闾玗的思维并没有因为精神分裂症的痼疾而丧失了所有的记忆,他口中不时喃喃地叫着“打球”,就说明他脑海里迄今还残存着少年时在沈阳的美好记忆。那时,喜好体育活动的张学良经常带着闾玗、闾珣兄弟俩在北陵别墅打网球。

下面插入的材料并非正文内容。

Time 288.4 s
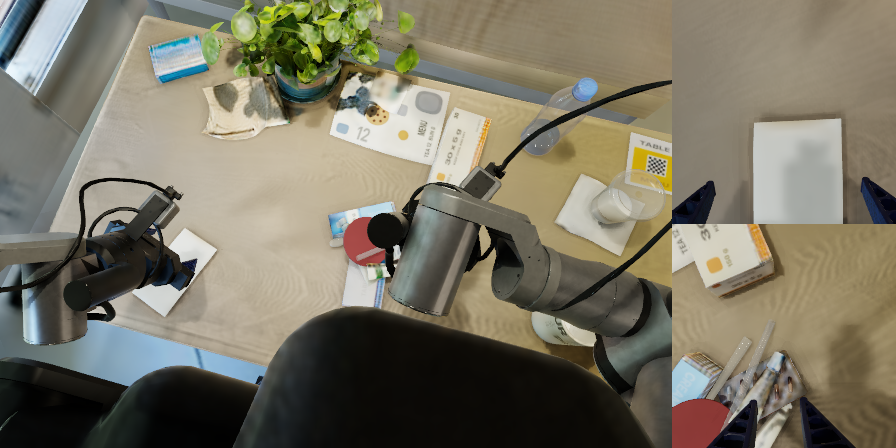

为了防止触景生情,加重病情,于凤至曾经趁闾玗睡熟时将小像框偷偷取走,不料闾玗醒来后竟然为找不到父亲的小像而号啕大哭,严重的后果是闾玗的病情由于受到刺激而再次加重了。于凤至这才知道,闾玗对父亲的感情是如此之深,即便他现在处在重病之中,思念父亲的意念仍然十分强烈。
于凤至突然想到,既然闾玗的病情已经到了最危重的时候,既然这孩子日夜都在洒泪思念他的父亲,为什么不设法让他在生前见上他父亲一面呢?也许闾玗见了父亲,病情和精神都会趋于好转,这也并非完全不可能的事啊,退一步说,即便闾玗的病情不会好转,那么让孩子在临殁前见上父亲一面也是人之常情啊。
于凤至为自己的这个念头激动得难以自禁,她恳求同样旅居在美国的宋子文帮忙,宋子文一直对张学良的被囚心怀内疚,他慨然应允,亲自给妹妹宋美龄写了信,慷慨陈词,宋美龄也因在心理和良心上一直负有难以释怀的自疚,便在蒋介石面前游说了好久,最后,在宋氏兄妹的鼎力相助下,蒋介石终于答应了让闾玗到台湾面见父亲的请求。
1955年3月6日,在白尔和雷纳两位美国朋友的护送下,闾玗自美国飞往台湾。也许是因为即将与阔别多年的父亲相见了,也许是因为终于脱离了玛利亚医院那令人窒息的环境,闾玗的精神开始变得愉悦,他竟然高声谈笑起来,此时的闾玗根本就不像一个患有严重精神分裂症的病人!可是,谁也没有想到,闾玗与其说是去与父亲共享天伦之乐,不如说是在奔赴可怕的厄运。
在台湾基隆治病的日子,闾玗并不能每天和父亲见面,他被特务们送进了永和医院。这里的医疗条件根本无法与美国纽约的玛利亚医院相比,这且不说,于凤至之所以将重病的闾玗送到台湾来,就是希望他能和父亲经常见面,以共度生命的最后时光。可是,那曾想到,闾玗到基隆后,和父亲见面的时间非常有限,每星期只可会面一个小时。特务对张学良看管之严,简直令人发指。在这种非人的折磨下,闾玗的病情到了台湾以后迅速加重了,他经常会在睡梦里突然惊醒,然后歇斯底里般地惊恐大叫。如果说他在美国时常常呼唤父亲,那么到台湾以后他却格外想念母亲,然而,人到了基隆要想再返回美国就比登天还要难了,别说台湾当局不会允许闾玗来去自由,即便允许,闾玗那病弱的身体也难以经受长途飞行的劳顿。所以,闾玗到了基隆不过半年的时间,就在永和医院里凄然而殁了!
张学良对儿子的死悲痛欲绝,他知道如果不是自己身处囹圄,那么他的闾玗绝不会有这样令人哀恸的不幸结局。他亲自将儿子的棺椁安葬在临海的鸡笼山下,隔海遥望大陆家乡。